Households in the UK are expected to face the highest inflation rates among the world’s seven largest economies in the coming years, according to the International Monetary Fund. The IMF has revised its forecasts, indicating a steeper increase in prices than previously anticipated for this year and next. This development reduces the likelihood of an immediate interest rate cut by the Bank of England, impacting borrowers but benefiting savers.
While the IMF has raised its economic growth projection for the UK this year, it has lowered the estimate for the following year due to concerns about the job market. The updated forecast was revealed during a gathering of prominent politicians and central bank leaders in Washington DC.
Recent data from the Office for National Statistics shows that inflation remained at 3.8% in July and August, the highest level since January 2024. The IMF now projects UK inflation to average 3.4% in 2025, up from the previous estimate of 3.2%. Despite an anticipated slowdown to 2.5% next year, this still surpasses the earlier 2.3% prediction.
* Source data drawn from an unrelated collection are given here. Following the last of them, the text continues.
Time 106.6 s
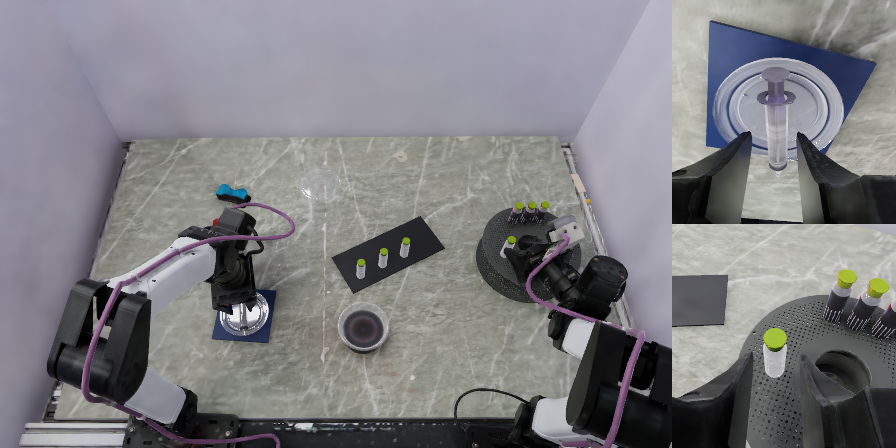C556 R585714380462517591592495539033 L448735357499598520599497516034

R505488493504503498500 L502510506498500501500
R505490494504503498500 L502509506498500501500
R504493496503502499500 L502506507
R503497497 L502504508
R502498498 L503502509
This outlook indicates that UK households will experience the highest inflation rates compared to other G7 economies over the next two years, including Canada, France, Germany, Italy, Japan, and the US. This poses a challenge for the Bank of England in its efforts to bring inflation back to the target rate of 2%.
The IMF’s chief economist, Pierre-Olivier Gourinchas, highlighted temporary factors driving inflation, such as increased water bills and transportation costs. He expects these factors to subside, although there are risks of rising labor costs and inflation expectations.
The UK economy is forecasted to grow by 1.3% this year, an improvement from the previous estimate of 1.2%, but the IMF has revised its growth prediction for next year downward to 1.3%, citing global trade pressures as a threat to many economies.
While global growth for this year has been upgraded to 3.2%, with several economies showing resilience against tariff pressures, countries like Canada and France have seen reduced growth projections. The US, on the other hand, witnessed a slight improvement in its forecast.
Chancellor Rachel Reeves acknowledged the improved growth forecast for this year but emphasized the need for further economic progress to benefit all citizens. Concerns about high inflation levels in the UK could constrain the Bank of England’s ability to adjust interest rates, potentially impacting consumer and business activities. The delicate balance between combating inflation and supporting a fragile job market poses a challenge for central banks, including the Bank of England.